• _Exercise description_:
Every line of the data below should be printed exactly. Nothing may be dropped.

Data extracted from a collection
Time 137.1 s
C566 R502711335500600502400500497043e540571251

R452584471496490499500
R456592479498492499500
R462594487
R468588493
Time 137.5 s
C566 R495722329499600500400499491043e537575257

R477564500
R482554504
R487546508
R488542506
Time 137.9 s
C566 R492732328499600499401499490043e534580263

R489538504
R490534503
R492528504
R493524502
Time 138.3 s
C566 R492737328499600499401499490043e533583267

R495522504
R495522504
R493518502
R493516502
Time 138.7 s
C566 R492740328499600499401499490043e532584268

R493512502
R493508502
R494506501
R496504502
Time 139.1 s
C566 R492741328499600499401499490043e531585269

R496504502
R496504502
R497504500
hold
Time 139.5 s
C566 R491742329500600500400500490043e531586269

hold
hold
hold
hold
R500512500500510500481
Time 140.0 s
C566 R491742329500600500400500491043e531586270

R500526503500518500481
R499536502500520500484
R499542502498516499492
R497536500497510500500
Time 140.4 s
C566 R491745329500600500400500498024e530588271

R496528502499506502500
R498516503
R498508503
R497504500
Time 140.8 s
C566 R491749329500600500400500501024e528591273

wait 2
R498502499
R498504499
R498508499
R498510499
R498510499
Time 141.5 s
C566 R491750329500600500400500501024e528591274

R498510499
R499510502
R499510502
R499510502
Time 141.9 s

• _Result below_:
Time 137.1 s
C566 R502711335500600502400500497043e540571251

R452584471496490499500
R456592479498492499500
R462594487
R468588493
Time 137.5 s
C566 R495722329499600500400499491043e537575257

R477564500
R482554504
R487546508
R488542506
Time 137.9 s
C566 R492732328499600499401499490043e534580263

R489538504
R490534503
R492528504
R493524502
Time 138.3 s
C566 R492737328499600499401499490043e533583267

R495522504
R495522504
R493518502
R493516502
Time 138.7 s
C566 R492740328499600499401499490043e532584268

R493512502
R493508502
R494506501
R496504502
Time 139.1 s
C566 R492741328499600499401499490043e531585269

R496504502
R496504502
R497504500
hold
Time 139.5 s
C566 R491742329500600500400500490043e531586269

hold
hold
hold
hold
R500512500500510500481
Time 140.0 s
C566 R491742329500600500400500491043e531586270

R500526503500518500481
R499536502500520500484
R499542502498516499492
R497536500497510500500
Time 140.4 s
C566 R491745329500600500400500498024e530588271

R496528502499506502500
R498516503
R498508503
R497504500
Time 140.8 s
C566 R491749329500600500400500501024e528591273

wait 2
R498502499
R498504499
R498508499
R498510499
R498510499
Time 141.5 s
C566 R491750329500600500400500501024e528591274

R498510499
R499510502
R499510502
R499510502
Time 141.9 s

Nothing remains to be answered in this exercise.